Les migrations de saison sèche, les « noranes », sont les plus nombreuses et concernent principalement les jeunes partant vers la ville. Les hommes, très souvent célibataires, partent chercher un emploi en ville afin de soulager la famille, préparer leur mariage ou encore subvenir à leurs besoins personnels. Les jeunes filles profitent généralement de la migration en ville pour constituer, grâce à l’argent de leur travail, le trousseau de leur mariage. Filles comme garçons reviennent au moment de la saison agricole. Pendant la saison pluvieuse, des jeunes hommes peuvent partir en zone rurale comme travailleur agricole ou berger. Ces migrations saisonnières, les « navetanes », sont moins fréquentes que les « noranes » et se produisent généralement quand les exploitations agricoles ont un surplus de main-d’œuvre agricole.

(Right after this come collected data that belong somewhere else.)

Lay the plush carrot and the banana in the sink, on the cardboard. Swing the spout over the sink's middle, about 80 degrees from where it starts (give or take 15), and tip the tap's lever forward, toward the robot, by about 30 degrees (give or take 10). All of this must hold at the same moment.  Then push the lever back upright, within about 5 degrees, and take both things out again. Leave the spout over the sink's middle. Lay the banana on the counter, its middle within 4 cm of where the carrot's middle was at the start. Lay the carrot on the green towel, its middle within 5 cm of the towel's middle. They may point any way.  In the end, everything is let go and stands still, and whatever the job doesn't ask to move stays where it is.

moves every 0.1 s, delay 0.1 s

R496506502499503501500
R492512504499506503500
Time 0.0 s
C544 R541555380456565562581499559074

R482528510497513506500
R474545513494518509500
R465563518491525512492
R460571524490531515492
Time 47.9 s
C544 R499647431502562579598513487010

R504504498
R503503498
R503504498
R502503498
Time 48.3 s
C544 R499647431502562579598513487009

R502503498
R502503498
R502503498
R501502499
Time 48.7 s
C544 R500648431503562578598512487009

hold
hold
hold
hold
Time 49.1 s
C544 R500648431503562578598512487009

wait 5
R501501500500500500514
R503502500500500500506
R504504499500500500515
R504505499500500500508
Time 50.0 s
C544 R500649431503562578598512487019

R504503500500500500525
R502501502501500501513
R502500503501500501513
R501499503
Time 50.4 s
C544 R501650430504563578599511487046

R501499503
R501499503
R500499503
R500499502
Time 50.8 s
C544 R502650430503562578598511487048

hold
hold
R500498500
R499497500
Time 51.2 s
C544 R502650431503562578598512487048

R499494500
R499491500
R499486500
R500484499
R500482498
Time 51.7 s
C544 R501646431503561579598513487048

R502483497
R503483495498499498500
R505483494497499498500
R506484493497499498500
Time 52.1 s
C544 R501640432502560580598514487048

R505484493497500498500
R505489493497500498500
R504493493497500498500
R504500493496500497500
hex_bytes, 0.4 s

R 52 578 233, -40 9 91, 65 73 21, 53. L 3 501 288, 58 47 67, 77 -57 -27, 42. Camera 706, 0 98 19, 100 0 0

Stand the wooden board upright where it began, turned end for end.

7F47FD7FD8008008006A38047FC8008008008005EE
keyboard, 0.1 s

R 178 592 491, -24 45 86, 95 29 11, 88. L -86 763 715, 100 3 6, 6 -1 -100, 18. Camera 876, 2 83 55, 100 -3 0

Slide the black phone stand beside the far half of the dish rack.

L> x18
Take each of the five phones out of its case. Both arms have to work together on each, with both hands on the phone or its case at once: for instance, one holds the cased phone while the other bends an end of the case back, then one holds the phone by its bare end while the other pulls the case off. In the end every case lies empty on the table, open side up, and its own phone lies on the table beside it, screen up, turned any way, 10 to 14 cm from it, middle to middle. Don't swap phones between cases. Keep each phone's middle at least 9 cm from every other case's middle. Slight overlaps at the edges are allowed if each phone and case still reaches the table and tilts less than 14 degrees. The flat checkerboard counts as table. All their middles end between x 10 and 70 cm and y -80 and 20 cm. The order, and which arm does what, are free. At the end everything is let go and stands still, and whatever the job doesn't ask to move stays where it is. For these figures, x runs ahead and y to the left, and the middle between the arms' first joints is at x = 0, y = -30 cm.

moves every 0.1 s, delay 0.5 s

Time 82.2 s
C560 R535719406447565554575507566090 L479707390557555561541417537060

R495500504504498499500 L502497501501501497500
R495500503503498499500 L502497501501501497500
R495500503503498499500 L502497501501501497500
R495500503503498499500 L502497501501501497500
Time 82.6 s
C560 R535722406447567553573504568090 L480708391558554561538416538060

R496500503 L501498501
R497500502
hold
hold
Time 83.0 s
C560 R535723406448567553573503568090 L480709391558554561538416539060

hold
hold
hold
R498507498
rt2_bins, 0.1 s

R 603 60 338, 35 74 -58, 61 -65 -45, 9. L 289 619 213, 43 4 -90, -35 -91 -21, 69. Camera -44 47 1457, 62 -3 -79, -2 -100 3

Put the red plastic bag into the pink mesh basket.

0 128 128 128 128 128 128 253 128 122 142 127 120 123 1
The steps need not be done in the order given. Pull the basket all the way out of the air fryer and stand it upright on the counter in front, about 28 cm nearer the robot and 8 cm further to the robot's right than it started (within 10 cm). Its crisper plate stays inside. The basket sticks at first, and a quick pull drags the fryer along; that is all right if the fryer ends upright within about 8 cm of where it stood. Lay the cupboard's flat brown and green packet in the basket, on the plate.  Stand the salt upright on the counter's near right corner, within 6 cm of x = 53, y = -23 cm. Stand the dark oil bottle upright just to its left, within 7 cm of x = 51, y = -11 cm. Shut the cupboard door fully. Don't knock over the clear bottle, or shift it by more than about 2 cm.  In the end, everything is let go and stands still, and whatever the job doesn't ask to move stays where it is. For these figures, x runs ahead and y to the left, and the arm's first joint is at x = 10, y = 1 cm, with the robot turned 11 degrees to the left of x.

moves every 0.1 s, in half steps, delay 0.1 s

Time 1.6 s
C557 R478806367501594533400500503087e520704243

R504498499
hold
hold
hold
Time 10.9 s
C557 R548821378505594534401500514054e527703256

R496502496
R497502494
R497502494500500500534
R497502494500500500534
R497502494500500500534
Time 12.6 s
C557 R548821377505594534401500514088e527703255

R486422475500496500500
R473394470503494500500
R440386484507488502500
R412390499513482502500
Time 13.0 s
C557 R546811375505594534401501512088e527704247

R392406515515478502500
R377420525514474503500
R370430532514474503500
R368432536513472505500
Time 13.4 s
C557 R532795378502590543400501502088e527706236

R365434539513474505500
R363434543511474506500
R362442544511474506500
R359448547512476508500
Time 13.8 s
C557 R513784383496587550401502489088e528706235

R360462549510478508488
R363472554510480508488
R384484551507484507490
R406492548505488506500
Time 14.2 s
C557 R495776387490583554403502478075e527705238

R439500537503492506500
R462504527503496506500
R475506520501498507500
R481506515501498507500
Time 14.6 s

Malgré une diversification des profils et des motivations migratoires, le rôle de la vulnérabilité alimentaire reste important encore aujourd’hui
Enfin, à côté de ces mouvements saisonniers calés sur le calendrier des cultures, se développent, depuis le début des années 2000 et avec la massification de la scolarisation, des migrations à dominante féminine dépendantes du calendrier des vacances scolaires. Cette migration leur permet d’assumer les coûts de la scolarité et leurs nouveaux besoins d’écolier (habits, cosmétique, téléphone…).
Migrations saisonnières, facteurs climatiques et sécurité alimentaire
La migration temporaire de travail est de loin la forme de mobilité humaine qui domine sur la zone d’observation de Niakhar. Ces mouvements ont trouvé leurs origines principalement dans les aléas de la pluviosité (les sécheresses des années 1970et 1980), dans leurs impacts sur les performances de l’agriculture et dans la pression foncière qu’a favorisée la croissance démographique.
Même si la relation entre les migrations saisonnières et la pluviométrie est aujourd’hui plus difficile à mettre en évidence ne serait-ce parce que ces déplacements tendent à devenir une pratique homogène au sein de la population, nous observons que les migrations temporaires conservent une sensibilité assez forte aux variations climatiques.
Les migrations temporaires de travail répondent à des motivations diverses, selon que l’on a affaire à des jeunes ou à des adultes, à des hommes ou à des femmes, à des ménages pauvres ou plus aisés. Face aux changements environnementaux et climatiques, les migrations sont vues comme des stratégies souvent de survie,destinées à la fois à atténuer la pression sur les ressources du milieu et à favoriser les transferts de biens et de capitaux qui pourront permettre aux familles de se maintenir sur leur territoire d’origine.
Les mouvements migratoires internes à partir du sud-ouest du bassin arachidier ont depuis longtemps été associés avant même que le changement climatique n’investisse le débat public à la forte densité démographique du milieu d’origine et aux chocs environnementaux du Sahel au XXe siècle. À présent, les migrations se généralisent et s’intensifient, alors que la population croît à un rythme jamais atteint et que le climat change dans le sens de plus d’incertitude et de situations extrêmes.
Pourtant, pas plus aujourd’hui que par le passé, les déplacements de population ne sont assimilables à un exode ou à un abandon. Les migrations définitives restent anecdotiques sur le territoire de Niakhar, et les migrations de travail qui sont très nombreuses impliquent toujours des relations à distance avec les villages d’origine et le retour des migrants à plus ou moins courte échéance.